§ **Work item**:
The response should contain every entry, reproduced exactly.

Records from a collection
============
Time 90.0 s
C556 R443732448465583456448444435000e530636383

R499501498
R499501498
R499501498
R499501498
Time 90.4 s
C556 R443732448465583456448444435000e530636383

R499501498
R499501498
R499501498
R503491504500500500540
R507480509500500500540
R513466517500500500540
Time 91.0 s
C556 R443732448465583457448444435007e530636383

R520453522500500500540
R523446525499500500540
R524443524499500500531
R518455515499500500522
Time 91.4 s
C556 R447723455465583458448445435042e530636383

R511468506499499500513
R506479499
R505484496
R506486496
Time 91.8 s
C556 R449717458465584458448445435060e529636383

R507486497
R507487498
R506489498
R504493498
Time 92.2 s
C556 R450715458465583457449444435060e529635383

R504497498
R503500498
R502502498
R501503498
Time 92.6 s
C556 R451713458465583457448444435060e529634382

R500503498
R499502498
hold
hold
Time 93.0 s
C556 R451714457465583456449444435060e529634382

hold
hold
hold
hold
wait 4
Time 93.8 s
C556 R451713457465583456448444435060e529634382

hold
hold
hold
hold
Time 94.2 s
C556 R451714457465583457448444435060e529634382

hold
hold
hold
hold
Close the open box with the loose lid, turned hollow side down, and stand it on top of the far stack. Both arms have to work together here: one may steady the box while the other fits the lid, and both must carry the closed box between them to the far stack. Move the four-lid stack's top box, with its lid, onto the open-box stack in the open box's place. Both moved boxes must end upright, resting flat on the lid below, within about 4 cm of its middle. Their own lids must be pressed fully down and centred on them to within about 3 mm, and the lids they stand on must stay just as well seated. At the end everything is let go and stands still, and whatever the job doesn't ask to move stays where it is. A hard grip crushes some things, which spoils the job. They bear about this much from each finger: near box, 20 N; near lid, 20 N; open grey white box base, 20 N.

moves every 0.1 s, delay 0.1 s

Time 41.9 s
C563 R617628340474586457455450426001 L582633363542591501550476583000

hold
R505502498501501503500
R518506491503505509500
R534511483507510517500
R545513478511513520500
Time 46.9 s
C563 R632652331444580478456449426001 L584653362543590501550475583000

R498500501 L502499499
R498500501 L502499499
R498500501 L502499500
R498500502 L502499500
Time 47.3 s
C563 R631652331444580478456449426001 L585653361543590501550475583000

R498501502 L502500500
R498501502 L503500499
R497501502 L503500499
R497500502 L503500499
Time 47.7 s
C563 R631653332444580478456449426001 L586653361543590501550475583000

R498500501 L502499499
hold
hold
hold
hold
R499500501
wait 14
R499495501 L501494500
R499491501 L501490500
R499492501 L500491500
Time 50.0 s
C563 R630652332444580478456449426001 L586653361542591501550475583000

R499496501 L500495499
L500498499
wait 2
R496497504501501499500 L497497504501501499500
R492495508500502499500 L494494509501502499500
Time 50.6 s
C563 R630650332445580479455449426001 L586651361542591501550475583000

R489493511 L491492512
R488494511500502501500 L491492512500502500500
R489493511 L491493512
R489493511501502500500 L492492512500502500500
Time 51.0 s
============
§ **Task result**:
Time 90.0 s
C556 R443732448465583456448444435000e530636383

R499501498
R499501498
R499501498
R499501498
Time 90.4 s
C556 R443732448465583456448444435000e530636383

R499501498
R499501498
R499501498
R503491504500500500540
R507480509500500500540
R513466517500500500540
Time 91.0 s
C556 R443732448465583457448444435007e530636383

R520453522500500500540
R523446525499500500540
R524443524499500500531
R518455515499500500522
Time 91.4 s
C556 R447723455465583458448445435042e530636383

R511468506499499500513
R506479499
R505484496
R506486496
Time 91.8 s
C556 R449717458465584458448445435060e529636383

R507486497
R507487498
R506489498
R504493498
Time 92.2 s
C556 R450715458465583457449444435060e529635383

R504497498
R503500498
R502502498
R501503498
Time 92.6 s
C556 R451713458465583457448444435060e529634382

R500503498
R499502498
hold
hold
Time 93.0 s
C556 R451714457465583456449444435060e529634382

hold
hold
hold
hold
wait 4
Time 93.8 s
C556 R451713457465583456448444435060e529634382

hold
hold
hold
hold
Time 94.2 s
C556 R451714457465583457448444435060e529634382

hold
hold
hold
hold
Close the open box with the loose lid, turned hollow side down, and stand it on top of the far stack. Both arms have to work together here: one may steady the box while the other fits the lid, and both must carry the closed box between them to the far stack. Move the four-lid stack's top box, with its lid, onto the open-box stack in the open box's place. Both moved boxes must end upright, resting flat on the lid below, within about 4 cm of its middle. Their own lids must be pressed fully down and centred on them to within about 3 mm, and the lids they stand on must stay just as well seated. At the end everything is let go and stands still, and whatever the job doesn't ask to move stays where it is. A hard grip crushes some things, which spoils the job. They bear about this much from each finger: near box, 20 N; near lid, 20 N; open grey white box base, 20 N.

moves every 0.1 s, delay 0.1 s

Time 41.9 s
C563 R617628340474586457455450426001 L582633363542591501550476583000

hold
R505502498501501503500
R518506491503505509500
R534511483507510517500
R545513478511513520500
Time 46.9 s
C563 R632652331444580478456449426001 L584653362543590501550475583000

R498500501 L502499499
R498500501 L502499499
R498500501 L502499500
R498500502 L502499500
Time 47.3 s
C563 R631652331444580478456449426001 L585653361543590501550475583000

R498501502 L502500500
R498501502 L503500499
R497501502 L503500499
R497500502 L503500499
Time 47.7 s
C563 R631653332444580478456449426001 L586653361543590501550475583000

R498500501 L502499499
hold
hold
hold
hold
R499500501
wait 14
R499495501 L501494500
R499491501 L501490500
R499492501 L500491500
Time 50.0 s
C563 R630652332444580478456449426001 L586653361542591501550475583000

R499496501 L500495499
L500498499
wait 2
R496497504501501499500 L497497504501501499500
R492495508500502499500 L494494509501502499500
Time 50.6 s
C563 R630650332445580479455449426001 L586651361542591501550475583000

R489493511 L491492512
R488494511500502501500 L491492512500502500500
R489493511 L491493512
R489493511501502500500 L492492512500502500500
Time 51.0 s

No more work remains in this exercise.